We're looking for \(\dfrac{dY}{dt}\)? Can you find \(\dfrac{d}{dt}\cos^{4}(t)\)
yes
What do you get for that?
ist assingment dude
Conversation Overlap Misunderstanding... What do you get for \(\dfrac{d}{dt}\cos^{4}(t)\)
its our assignment in differential calculus...
Jay you didn't answer the question kirby asked. Is it suppose to be \(\cos(4t)\) or \(\cos^4(t)\)?
the second one
i dont know how to type that
Just think of it as the chain rule. You can move the exponent if it confuses you: \[\frac{d}{dt}\cos^4t=\frac{d}{dt}(\cos t)^4 = 4(\cos t)^3(-\sin t)\]
-sin t comes from the fact that it is the derivative of cos t by using the chain rule.
the book has an answer of -2sin 2 t
Just use the same logic on \[\frac{d}{dt}\sin^4t=4\sin^3t(\cos t)\]
cos4t-sin4t= kirb can u give me the whole solution soo i can studied it... please
so now: \[-4\cos^3t(\sin t) - 4\sin^3t(\cos t) = -4\cos t*\sin t(\cos^t+\sin^2t)=-4\cos t*\sin t(1) \]
Now use the double-angle formula
\[Since : \sin(2t)=2\sin t \cos t\]
\[-4\cos t \sin t = -2(2\cos t \sin t) = -2\sin(2t)\]
THANK YOU KIRB!!!
Since we're just doing your homework, I'd do it this way. \(\cos^{4}(t) - \sin^{4}(t) = [\cos^{2}(t) - \sin^{2}(t)][\cos^{2}(t) + \sin^{2}(t)] = \cos(2x)\) It's a lot easier after that.
Sorry, not sure why I wrote 2x on the end, there. Should be 2t.
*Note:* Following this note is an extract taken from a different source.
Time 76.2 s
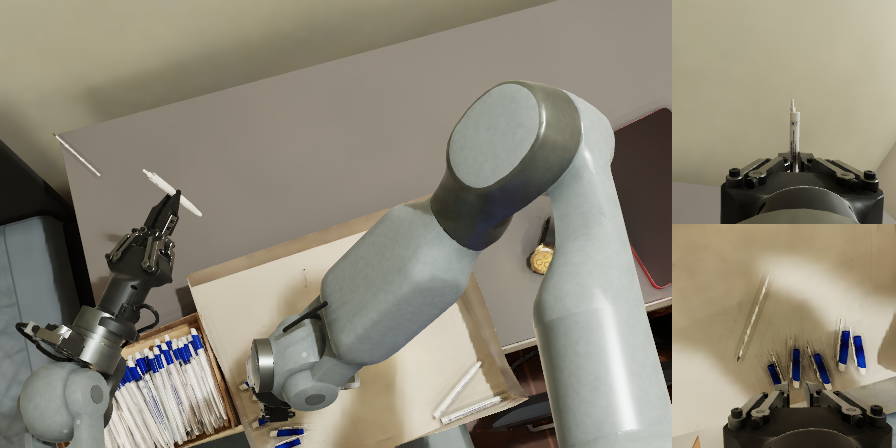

If you are going to make me do ALL the work, you'll have to show me how that last step happened. There's a whole lot of stuff in there that magically turned into cos(2t).
The method by tkhunny is also excellent :) It is shorter but I usually just do it "straight-forward" unless I'm stuck and tkhunny's method is a good trick to make the derivative a lot easier
I'm usually the brute force guy. Once in a while I see one!
Hehe good one ;)
how about differentiate: y=sec²x-tan²x
Go right ahead. Let's see your first attempt. Hint: It is amazingly trivial! Remember your trigonometry. This is not much of a calculus problem.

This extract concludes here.